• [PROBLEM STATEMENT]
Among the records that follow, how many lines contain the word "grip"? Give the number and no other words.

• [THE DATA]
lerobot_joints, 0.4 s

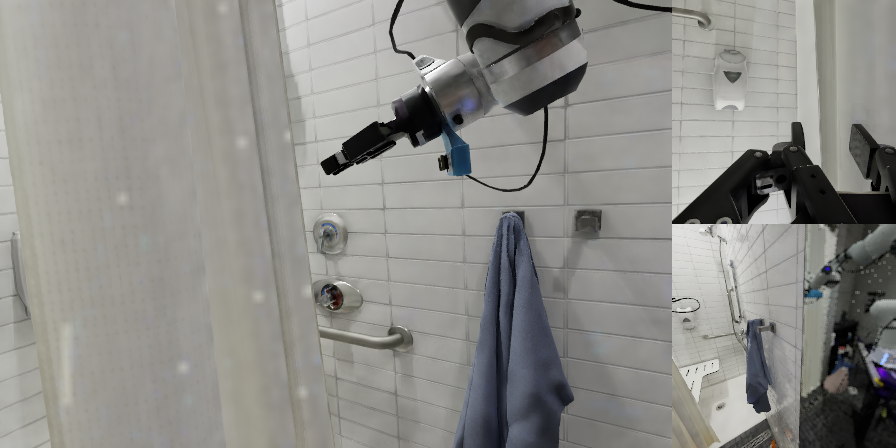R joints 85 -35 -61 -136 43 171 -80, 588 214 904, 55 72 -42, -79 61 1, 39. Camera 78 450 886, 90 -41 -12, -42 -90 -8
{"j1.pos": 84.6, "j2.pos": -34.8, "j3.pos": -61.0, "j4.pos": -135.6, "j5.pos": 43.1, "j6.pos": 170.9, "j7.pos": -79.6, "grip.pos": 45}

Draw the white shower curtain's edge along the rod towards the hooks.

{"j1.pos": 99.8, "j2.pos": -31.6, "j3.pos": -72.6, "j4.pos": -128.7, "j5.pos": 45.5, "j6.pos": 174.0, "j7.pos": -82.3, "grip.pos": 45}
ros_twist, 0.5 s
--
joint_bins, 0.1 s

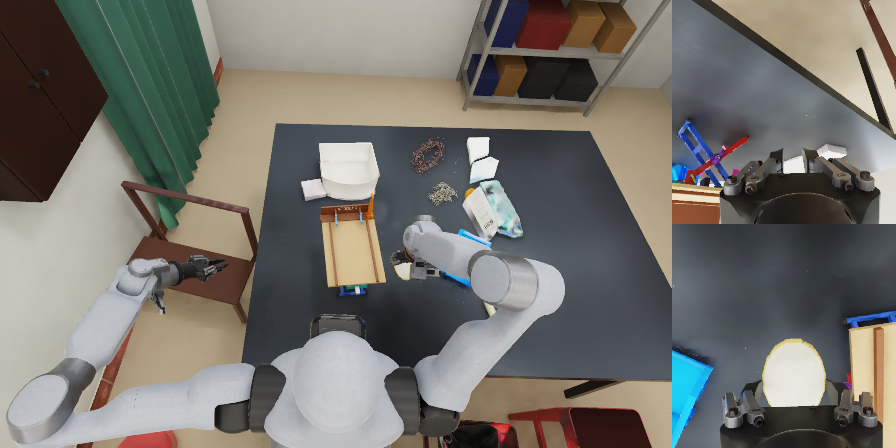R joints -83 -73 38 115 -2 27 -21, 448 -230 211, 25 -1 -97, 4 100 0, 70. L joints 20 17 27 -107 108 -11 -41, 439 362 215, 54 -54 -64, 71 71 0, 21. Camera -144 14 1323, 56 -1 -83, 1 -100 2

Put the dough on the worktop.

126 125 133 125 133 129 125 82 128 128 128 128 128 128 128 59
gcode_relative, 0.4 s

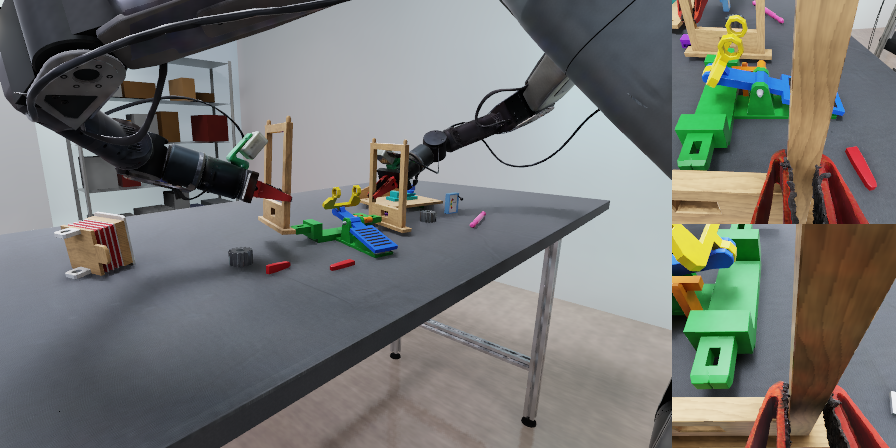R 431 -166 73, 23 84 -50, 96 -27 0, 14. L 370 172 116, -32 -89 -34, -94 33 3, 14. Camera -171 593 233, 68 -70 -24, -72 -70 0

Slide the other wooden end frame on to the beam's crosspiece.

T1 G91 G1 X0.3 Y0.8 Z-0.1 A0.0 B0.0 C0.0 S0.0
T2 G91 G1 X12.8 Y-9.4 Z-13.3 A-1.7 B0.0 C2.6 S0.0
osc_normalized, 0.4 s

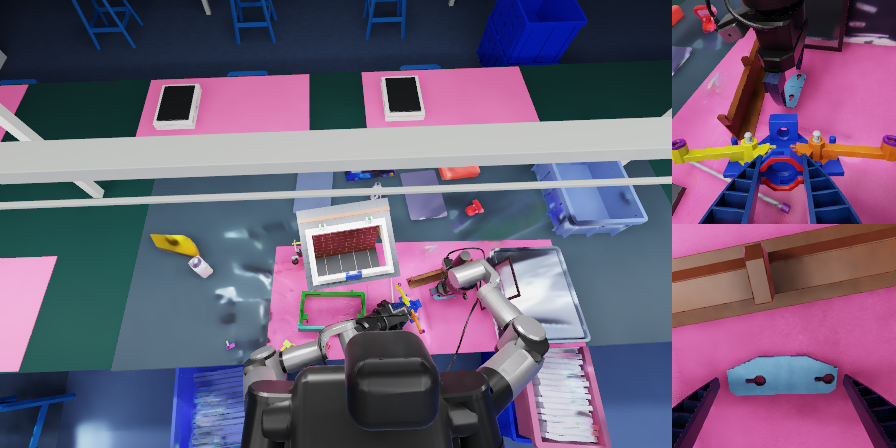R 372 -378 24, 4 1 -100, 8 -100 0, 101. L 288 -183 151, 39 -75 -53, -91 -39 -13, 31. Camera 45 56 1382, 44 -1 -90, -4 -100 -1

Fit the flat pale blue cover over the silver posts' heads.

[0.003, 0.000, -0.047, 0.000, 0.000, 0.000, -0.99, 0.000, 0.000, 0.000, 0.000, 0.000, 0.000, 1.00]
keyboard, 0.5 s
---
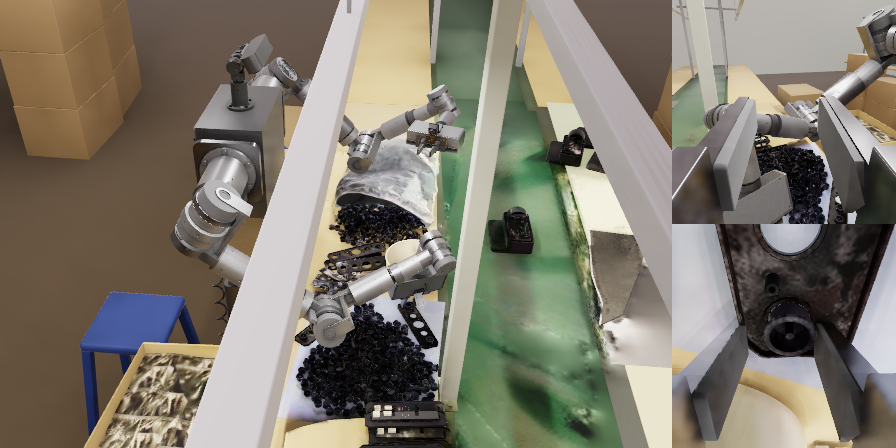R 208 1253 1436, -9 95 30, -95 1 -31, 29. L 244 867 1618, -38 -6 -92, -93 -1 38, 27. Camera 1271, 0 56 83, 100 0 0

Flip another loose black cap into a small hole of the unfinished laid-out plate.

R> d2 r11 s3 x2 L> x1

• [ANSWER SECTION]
2